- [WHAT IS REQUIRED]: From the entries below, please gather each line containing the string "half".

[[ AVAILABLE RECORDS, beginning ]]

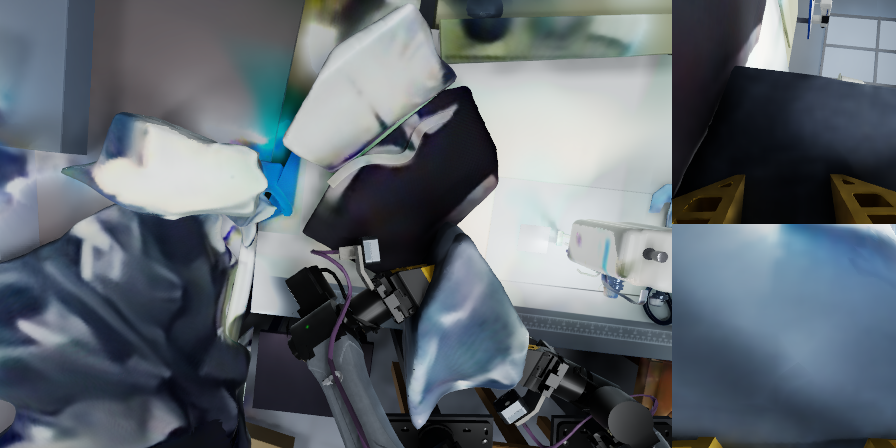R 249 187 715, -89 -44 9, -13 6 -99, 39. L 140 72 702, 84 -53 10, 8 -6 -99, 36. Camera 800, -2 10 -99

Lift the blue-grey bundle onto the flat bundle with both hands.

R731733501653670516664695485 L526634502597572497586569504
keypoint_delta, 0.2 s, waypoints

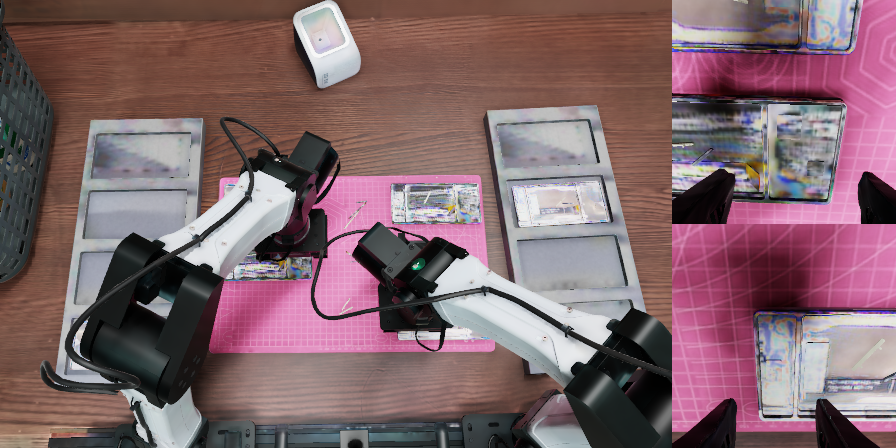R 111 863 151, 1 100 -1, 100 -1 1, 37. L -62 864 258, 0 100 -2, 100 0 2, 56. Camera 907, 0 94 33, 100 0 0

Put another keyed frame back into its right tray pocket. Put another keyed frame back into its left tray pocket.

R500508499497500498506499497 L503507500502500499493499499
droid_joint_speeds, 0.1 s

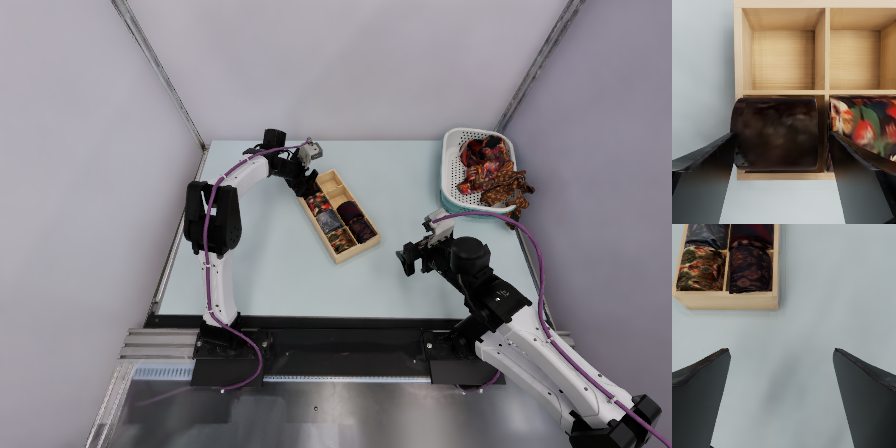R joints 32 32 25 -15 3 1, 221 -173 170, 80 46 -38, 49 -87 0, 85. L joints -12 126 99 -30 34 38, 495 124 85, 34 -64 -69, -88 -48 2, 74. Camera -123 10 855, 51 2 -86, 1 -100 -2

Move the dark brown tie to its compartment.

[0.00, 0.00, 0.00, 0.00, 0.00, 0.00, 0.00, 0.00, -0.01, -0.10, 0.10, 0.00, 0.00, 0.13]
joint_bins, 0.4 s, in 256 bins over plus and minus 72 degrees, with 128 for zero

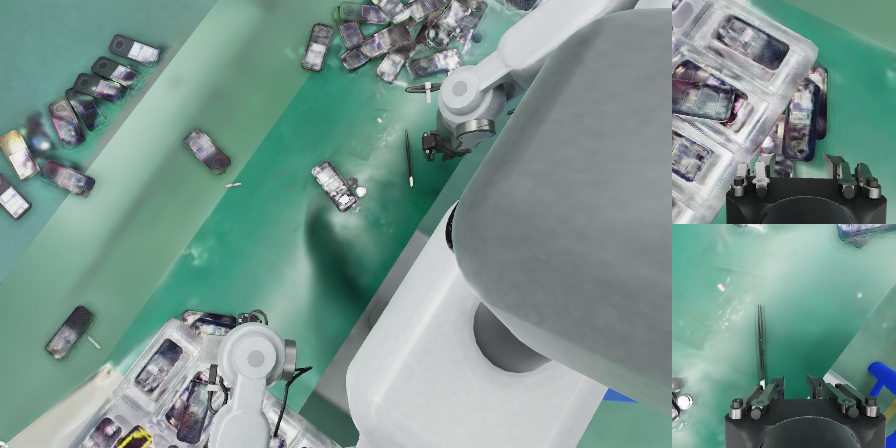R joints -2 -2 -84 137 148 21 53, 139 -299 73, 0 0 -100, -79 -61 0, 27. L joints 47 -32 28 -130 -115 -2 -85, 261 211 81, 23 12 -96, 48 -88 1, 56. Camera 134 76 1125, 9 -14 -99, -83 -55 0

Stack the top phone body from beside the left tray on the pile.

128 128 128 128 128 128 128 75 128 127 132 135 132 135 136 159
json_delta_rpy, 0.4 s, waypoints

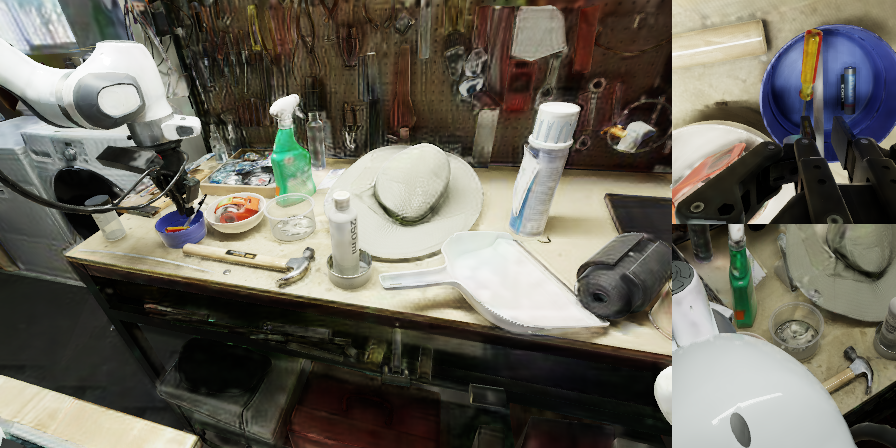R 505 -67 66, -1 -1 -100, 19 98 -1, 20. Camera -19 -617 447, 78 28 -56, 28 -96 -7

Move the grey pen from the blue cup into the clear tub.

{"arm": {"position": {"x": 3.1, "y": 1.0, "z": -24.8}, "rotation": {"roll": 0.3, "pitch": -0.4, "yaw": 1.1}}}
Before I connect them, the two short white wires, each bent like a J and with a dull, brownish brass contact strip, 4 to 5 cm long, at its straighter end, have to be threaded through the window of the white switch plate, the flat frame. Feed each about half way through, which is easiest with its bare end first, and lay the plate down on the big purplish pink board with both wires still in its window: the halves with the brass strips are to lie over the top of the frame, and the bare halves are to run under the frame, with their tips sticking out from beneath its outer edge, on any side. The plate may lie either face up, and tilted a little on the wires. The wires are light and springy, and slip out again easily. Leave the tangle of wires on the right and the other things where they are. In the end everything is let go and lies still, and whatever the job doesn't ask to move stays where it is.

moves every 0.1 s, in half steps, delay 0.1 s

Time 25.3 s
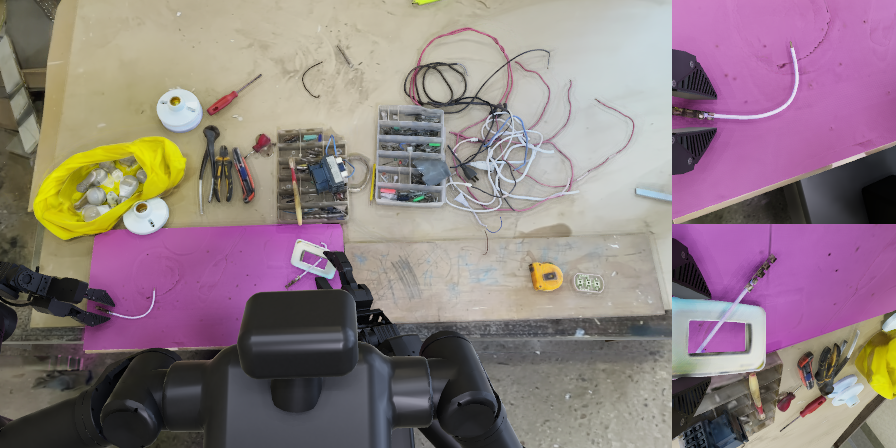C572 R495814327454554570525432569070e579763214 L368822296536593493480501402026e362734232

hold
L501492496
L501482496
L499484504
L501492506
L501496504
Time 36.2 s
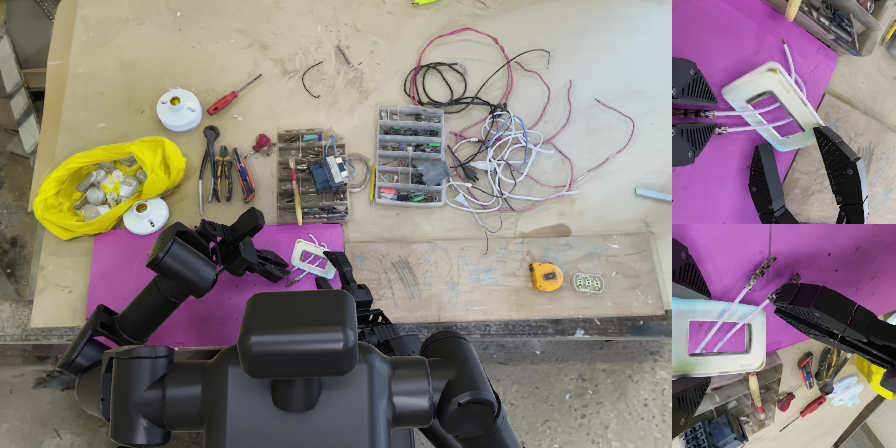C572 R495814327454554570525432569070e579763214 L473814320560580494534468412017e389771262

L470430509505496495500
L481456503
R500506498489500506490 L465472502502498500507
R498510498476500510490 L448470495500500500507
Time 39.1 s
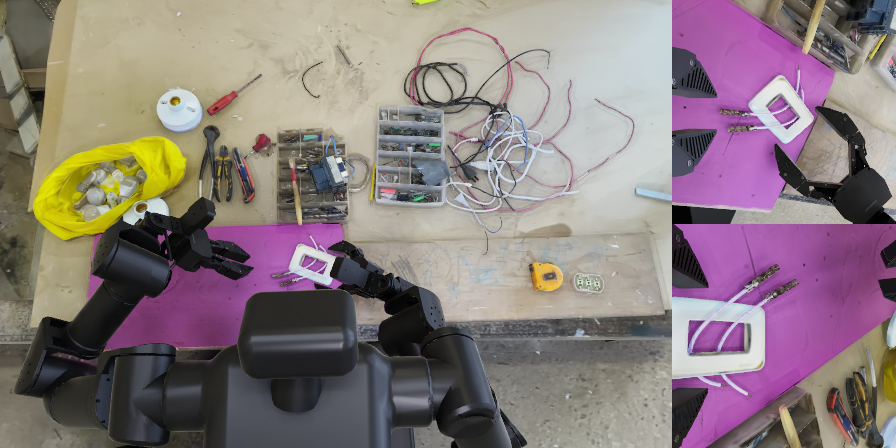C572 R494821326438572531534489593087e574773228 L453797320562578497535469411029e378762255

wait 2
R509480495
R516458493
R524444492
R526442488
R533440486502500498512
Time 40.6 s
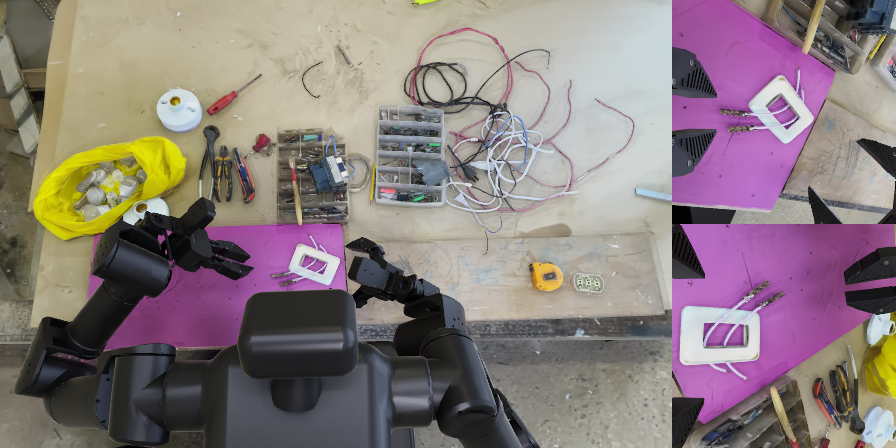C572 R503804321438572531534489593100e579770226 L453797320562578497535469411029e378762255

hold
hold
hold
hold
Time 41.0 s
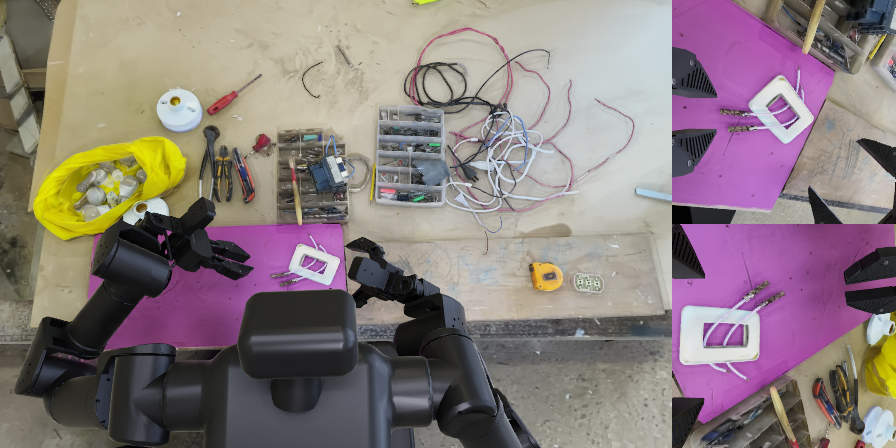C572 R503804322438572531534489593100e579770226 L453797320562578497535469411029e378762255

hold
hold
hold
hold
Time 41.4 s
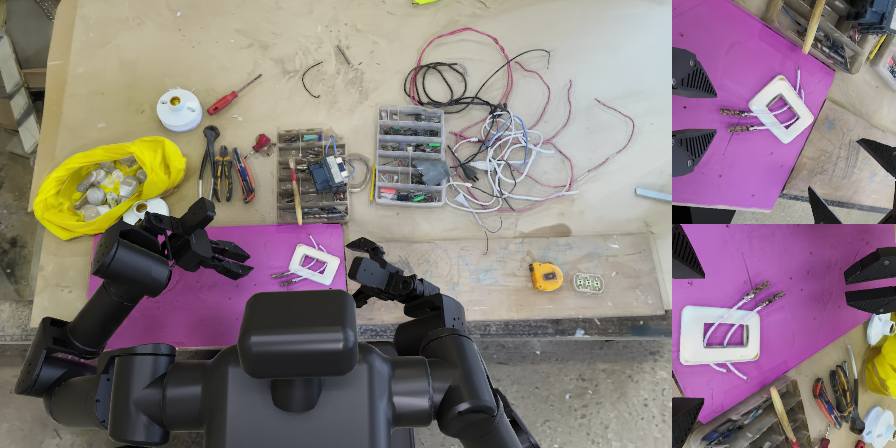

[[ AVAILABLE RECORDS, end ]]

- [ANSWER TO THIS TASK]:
Before I connect them, the two short white wires, each bent like a J and with a dull, brownish brass contact strip, 4 to 5 cm long, at its straighter end, have to be threaded through the window of the white switch plate, the flat frame. Feed each about half way through, which is easiest with its bare end first, and lay the plate down on the big purplish pink board with both wires still in its window: the halves with the brass strips are to lie over the top of the frame, and the bare halves are to run under the frame, with their tips sticking out from beneath its outer edge, on any side. The plate may lie either face up, and tilted a little on the wires. The wires are light and springy, and slip out again easily. Leave the tangle of wires on the right and the other things where they are. In the end everything is let go and lies still, and whatever the job doesn't ask to move stays where it is.
moves every 0.1 s, in half steps, delay 0.1 s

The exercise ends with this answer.